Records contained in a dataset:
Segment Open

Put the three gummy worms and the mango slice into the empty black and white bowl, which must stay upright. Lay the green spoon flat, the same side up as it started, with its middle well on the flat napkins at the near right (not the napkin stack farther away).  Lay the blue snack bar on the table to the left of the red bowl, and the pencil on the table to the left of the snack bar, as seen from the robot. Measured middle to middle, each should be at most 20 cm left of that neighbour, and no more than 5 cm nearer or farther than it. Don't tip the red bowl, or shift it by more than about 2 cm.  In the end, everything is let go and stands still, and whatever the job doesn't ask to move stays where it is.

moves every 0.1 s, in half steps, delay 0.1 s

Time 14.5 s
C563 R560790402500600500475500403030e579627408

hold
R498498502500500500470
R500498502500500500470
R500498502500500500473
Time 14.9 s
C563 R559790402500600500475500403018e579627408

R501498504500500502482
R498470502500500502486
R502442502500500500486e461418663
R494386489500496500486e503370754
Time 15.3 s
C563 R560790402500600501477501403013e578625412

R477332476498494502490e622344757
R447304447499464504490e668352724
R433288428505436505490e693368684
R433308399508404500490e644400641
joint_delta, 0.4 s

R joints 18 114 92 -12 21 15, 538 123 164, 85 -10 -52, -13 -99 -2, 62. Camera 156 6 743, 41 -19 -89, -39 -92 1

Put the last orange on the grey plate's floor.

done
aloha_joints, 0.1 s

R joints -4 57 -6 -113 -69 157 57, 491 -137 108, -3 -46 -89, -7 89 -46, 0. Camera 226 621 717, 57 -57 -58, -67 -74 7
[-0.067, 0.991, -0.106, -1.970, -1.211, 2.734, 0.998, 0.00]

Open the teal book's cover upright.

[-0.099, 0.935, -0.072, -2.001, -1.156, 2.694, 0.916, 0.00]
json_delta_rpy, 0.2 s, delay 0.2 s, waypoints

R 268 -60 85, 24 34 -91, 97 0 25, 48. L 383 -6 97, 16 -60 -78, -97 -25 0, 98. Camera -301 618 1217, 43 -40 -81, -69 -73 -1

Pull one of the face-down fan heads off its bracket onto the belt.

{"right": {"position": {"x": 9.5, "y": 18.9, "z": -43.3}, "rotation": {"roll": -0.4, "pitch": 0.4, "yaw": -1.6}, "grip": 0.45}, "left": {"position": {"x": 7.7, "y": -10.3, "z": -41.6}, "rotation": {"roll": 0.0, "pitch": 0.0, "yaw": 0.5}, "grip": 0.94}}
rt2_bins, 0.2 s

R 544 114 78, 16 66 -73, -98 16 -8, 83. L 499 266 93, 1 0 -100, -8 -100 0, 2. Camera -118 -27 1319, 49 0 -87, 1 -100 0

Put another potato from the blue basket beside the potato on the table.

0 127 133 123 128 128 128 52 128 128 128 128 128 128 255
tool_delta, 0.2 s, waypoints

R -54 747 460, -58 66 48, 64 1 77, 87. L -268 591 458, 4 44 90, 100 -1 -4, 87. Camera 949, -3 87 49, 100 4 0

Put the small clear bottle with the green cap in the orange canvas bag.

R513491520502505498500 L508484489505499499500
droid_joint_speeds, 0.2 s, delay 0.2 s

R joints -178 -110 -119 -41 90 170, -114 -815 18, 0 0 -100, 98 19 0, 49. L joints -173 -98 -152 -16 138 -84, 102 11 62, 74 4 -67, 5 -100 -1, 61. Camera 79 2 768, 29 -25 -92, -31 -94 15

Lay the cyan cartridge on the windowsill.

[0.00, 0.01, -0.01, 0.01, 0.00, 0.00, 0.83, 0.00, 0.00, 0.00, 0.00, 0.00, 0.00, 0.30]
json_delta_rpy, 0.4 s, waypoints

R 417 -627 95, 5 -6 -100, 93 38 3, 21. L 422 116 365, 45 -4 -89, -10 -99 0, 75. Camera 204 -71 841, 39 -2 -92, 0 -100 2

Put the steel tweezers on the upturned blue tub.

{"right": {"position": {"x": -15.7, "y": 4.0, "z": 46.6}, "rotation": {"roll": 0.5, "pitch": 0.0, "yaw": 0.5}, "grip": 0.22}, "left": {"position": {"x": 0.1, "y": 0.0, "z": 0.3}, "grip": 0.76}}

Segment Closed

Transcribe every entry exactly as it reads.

Put the three gummy worms and the mango slice into the empty black and white bowl, which must stay upright. Lay the green spoon flat, the same side up as it started, with its middle well on the flat napkins at the near right (not the napkin stack farther away).  Lay the blue snack bar on the table to the left of the red bowl, and the pencil on the table to the left of the snack bar, as seen from the robot. Measured middle to middle, each should be at most 20 cm left of that neighbour, and no more than 5 cm nearer or farther than it. Don't tip the red bowl, or shift it by more than about 2 cm.  In the end, everything is let go and stands still, and whatever the job doesn't ask to move stays where it is.

moves every 0.1 s, in half steps, delay 0.1 s

Time 14.5 s
C563 R560790402500600500475500403030e579627408

hold
R498498502500500500470
R500498502500500500470
R500498502500500500473
Time 14.9 s
C563 R559790402500600500475500403018e579627408

R501498504500500502482
R498470502500500502486
R502442502500500500486e461418663
R494386489500496500486e503370754
Time 15.3 s
C563 R560790402500600501477501403013e578625412

R477332476498494502490e622344757
R447304447499464504490e668352724
R433288428505436505490e693368684
R433308399508404500490e644400641
joint_delta, 0.4 s

R joints 18 114 92 -12 21 15, 538 123 164, 85 -10 -52, -13 -99 -2, 62. Camera 156 6 743, 41 -19 -89, -39 -92 1

Put the last orange on the grey plate's floor.

done
aloha_joints, 0.1 s

R joints -4 57 -6 -113 -69 157 57, 491 -137 108, -3 -46 -89, -7 89 -46, 0. Camera 226 621 717, 57 -57 -58, -67 -74 7
[-0.067, 0.991, -0.106, -1.970, -1.211, 2.734, 0.998, 0.00]

Open the teal book's cover upright.

[-0.099, 0.935, -0.072, -2.001, -1.156, 2.694, 0.916, 0.00]
json_delta_rpy, 0.2 s, delay 0.2 s, waypoints

R 268 -60 85, 24 34 -91, 97 0 25, 48. L 383 -6 97, 16 -60 -78, -97 -25 0, 98. Camera -301 618 1217, 43 -40 -81, -69 -73 -1

Pull one of the face-down fan heads off its bracket onto the belt.

{"right": {"position": {"x": 9.5, "y": 18.9, "z": -43.3}, "rotation": {"roll": -0.4, "pitch": 0.4, "yaw": -1.6}, "grip": 0.45}, "left": {"position": {"x": 7.7, "y": -10.3, "z": -41.6}, "rotation": {"roll": 0.0, "pitch": 0.0, "yaw": 0.5}, "grip": 0.94}}
rt2_bins, 0.2 s

R 544 114 78, 16 66 -73, -98 16 -8, 83. L 499 266 93, 1 0 -100, -8 -100 0, 2. Camera -118 -27 1319, 49 0 -87, 1 -100 0

Put another potato from the blue basket beside the potato on the table.

0 127 133 123 128 128 128 52 128 128 128 128 128 128 255
tool_delta, 0.2 s, waypoints

R -54 747 460, -58 66 48, 64 1 77, 87. L -268 591 458, 4 44 90, 100 -1 -4, 87. Camera 949, -3 87 49, 100 4 0

Put the small clear bottle with the green cap in the orange canvas bag.

R513491520502505498500 L508484489505499499500
droid_joint_speeds, 0.2 s, delay 0.2 s

R joints -178 -110 -119 -41 90 170, -114 -815 18, 0 0 -100, 98 19 0, 49. L joints -173 -98 -152 -16 138 -84, 102 11 62, 74 4 -67, 5 -100 -1, 61. Camera 79 2 768, 29 -25 -92, -31 -94 15

Lay the cyan cartridge on the windowsill.

[0.00, 0.01, -0.01, 0.01, 0.00, 0.00, 0.83, 0.00, 0.00, 0.00, 0.00, 0.00, 0.00, 0.30]
json_delta_rpy, 0.4 s, waypoints

R 417 -627 95, 5 -6 -100, 93 38 3, 21. L 422 116 365, 45 -4 -89, -10 -99 0, 75. Camera 204 -71 841, 39 -2 -92, 0 -100 2

Put the steel tweezers on the upturned blue tub.

{"right": {"position": {"x": -15.7, "y": 4.0, "z": 46.6}, "rotation": {"roll": 0.5, "pitch": 0.0, "yaw": 0.5}, "grip": 0.22}, "left": {"position": {"x": 0.1, "y": 0.0, "z": 0.3}, "grip": 0.76}}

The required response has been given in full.